Kampung Kalobo, Distrik Salawati Utara:
PT Waigeo Mineral Mining. IUP No. 30 Tahun 2010. Lokasi tambang berada di dalam kawasan Suaka Alam Perairan. Ya, kawasan yang secara resmi disahkan Menteri Kelautan untuk dilindungi. Tapi label “suaka” di sini hanya dekorasi dokumen—praktiknya, alat berat jalan terus.
Menurut Pasal 35 huruf k Undang-Undang Nomor 27 Tahun 2007 tentang Pengelolaan Wilayah Pesisir dan Pulau-Pulau Kecil (jo. UU No. 1 Tahun 2014), setiap orang secara langsung atau tidak langsung dilarang melakukan penambangan mineral di pulau-pulau kecil dan perairan di sekitarnya. Hukum ini ditulis dengan tinta tebal dan penuh semangat konservasi. Tapi di lapangan, hukum itu seperti sisa kopi di cangkir para elite—tinggal ampas yang tak dibaca.

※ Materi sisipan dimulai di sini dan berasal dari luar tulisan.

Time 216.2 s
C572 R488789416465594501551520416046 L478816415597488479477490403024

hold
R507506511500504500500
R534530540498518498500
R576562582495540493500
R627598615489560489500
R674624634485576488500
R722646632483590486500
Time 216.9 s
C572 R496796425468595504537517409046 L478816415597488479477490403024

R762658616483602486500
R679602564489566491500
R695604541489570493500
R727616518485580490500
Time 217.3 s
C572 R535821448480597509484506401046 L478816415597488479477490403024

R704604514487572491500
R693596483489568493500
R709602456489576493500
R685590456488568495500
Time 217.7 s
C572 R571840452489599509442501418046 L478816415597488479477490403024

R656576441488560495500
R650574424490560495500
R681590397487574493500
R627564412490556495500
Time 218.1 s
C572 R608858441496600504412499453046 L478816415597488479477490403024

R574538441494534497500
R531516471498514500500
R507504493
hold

Yang berjalan justru alat berat. Ekskavator. Dump truck. Dan presentasi korporasi yang bersinar di layar proyektor, lengkap dengan janji pembangunan dan “keberlanjutan” yang terdengar seperti lelucon basi di ruang darurat.
Sementara tambang berdengung, kampung-kampung nelayan perlahan sepi. Ikan menyingkir. Karang berubah warna. Air keruh seperti sumpah janji politik yang basi. Anak-anak yang dulu berenang bebas kini bermain di samping tumpukan tailing. Beberapa desa mulai mengeluhkan air asin yang bercampur logam, tapi siapa peduli soal air kalau logam mulia terus mengalir ke luar negeri?

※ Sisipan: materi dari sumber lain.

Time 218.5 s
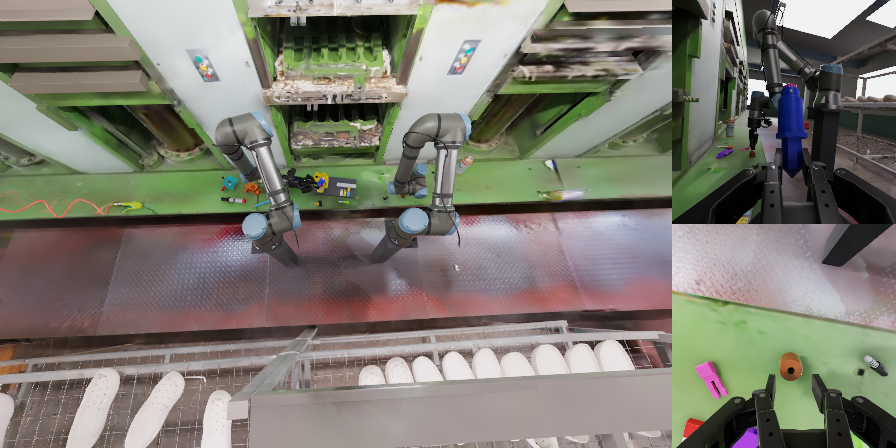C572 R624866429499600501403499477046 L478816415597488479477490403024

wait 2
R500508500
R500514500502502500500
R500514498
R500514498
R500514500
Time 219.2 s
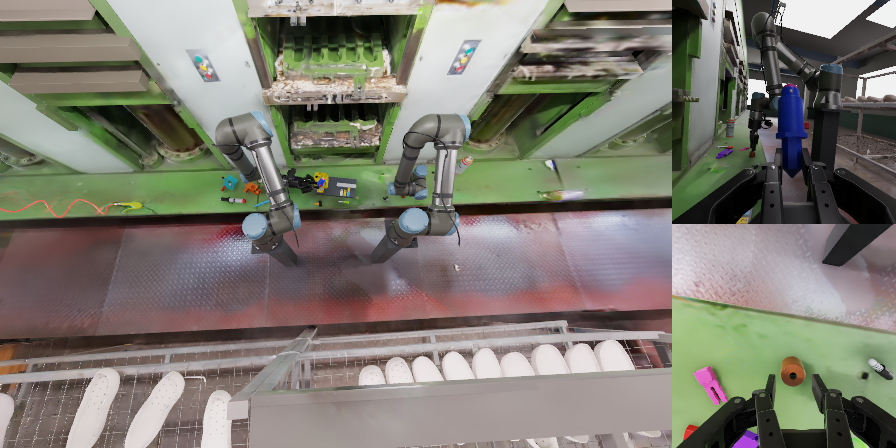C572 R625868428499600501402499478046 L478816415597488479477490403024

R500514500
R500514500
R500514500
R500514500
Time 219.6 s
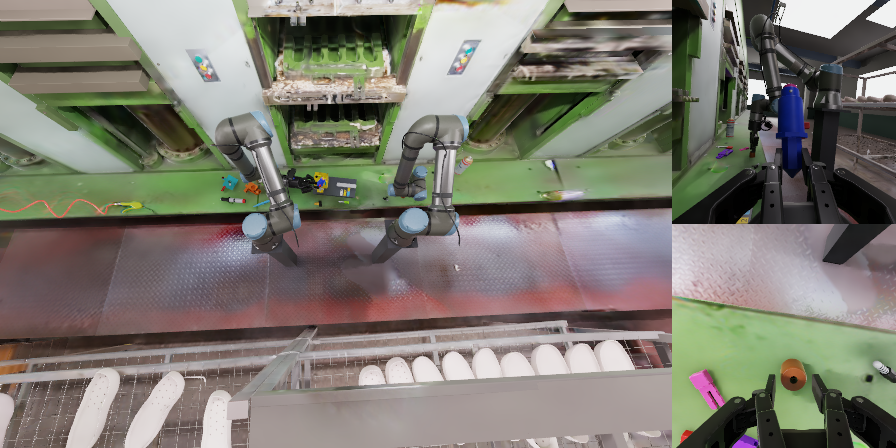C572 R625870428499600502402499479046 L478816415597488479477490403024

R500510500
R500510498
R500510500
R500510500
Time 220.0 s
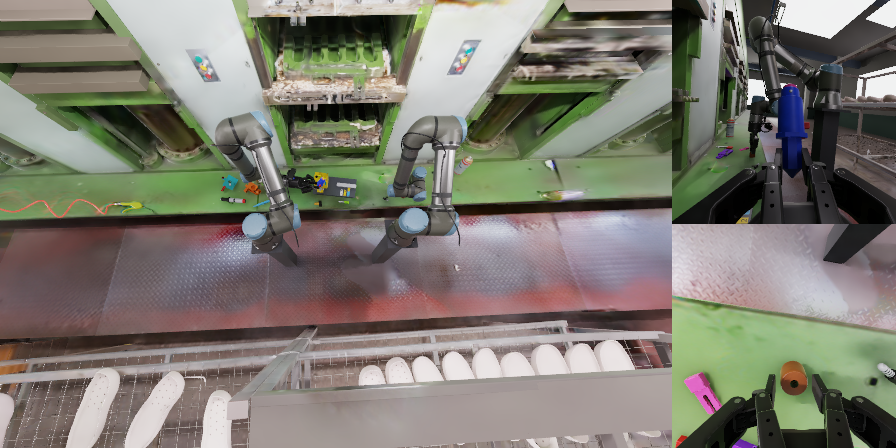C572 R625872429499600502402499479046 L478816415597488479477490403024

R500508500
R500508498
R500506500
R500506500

Raja Ampat kini menjadi monumen ironi: dijual demi nikel untuk baterai mobil listrik dunia, tapi listrik ke kampung sebelah masih byar-pet.
Ini bukan laporan. Ini otopsi. Bukan investigasi, ini necrologi alam.
Karena ketika hukum jadi formalitas, dan pulau kecil berubah jadi kas bon, siapa lagi yang berani bilang ini negeri berdaulat?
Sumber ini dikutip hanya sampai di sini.